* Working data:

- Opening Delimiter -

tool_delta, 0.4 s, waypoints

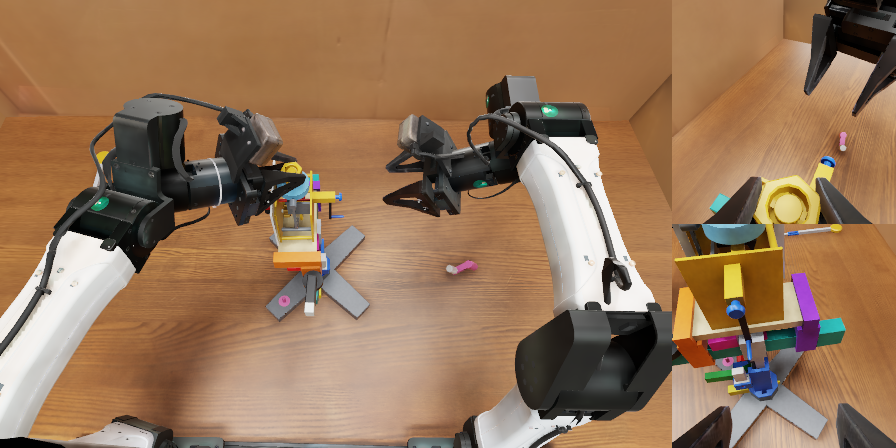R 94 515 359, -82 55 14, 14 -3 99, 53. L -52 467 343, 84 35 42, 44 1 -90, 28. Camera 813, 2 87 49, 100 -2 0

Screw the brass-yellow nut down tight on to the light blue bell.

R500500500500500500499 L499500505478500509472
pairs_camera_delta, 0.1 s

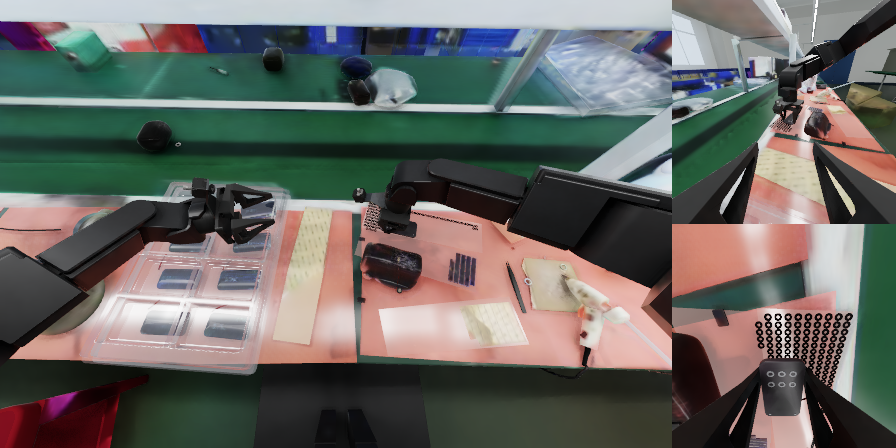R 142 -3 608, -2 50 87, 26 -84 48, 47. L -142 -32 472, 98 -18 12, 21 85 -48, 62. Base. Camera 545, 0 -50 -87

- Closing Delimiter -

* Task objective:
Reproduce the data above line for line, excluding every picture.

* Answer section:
tool_delta, 0.4 s, waypoints

R 94 515 359, -82 55 14, 14 -3 99, 53. L -52 467 343, 84 35 42, 44 1 -90, 28. Camera 813, 2 87 49, 100 -2 0

Screw the brass-yellow nut down tight on to the light blue bell.

R500500500500500500499 L499500505478500509472
pairs_camera_delta, 0.1 s

R 142 -3 608, -2 50 87, 26 -84 48, 47. L -142 -32 472, 98 -18 12, 21 85 -48, 62. Base. Camera 545, 0 -50 -87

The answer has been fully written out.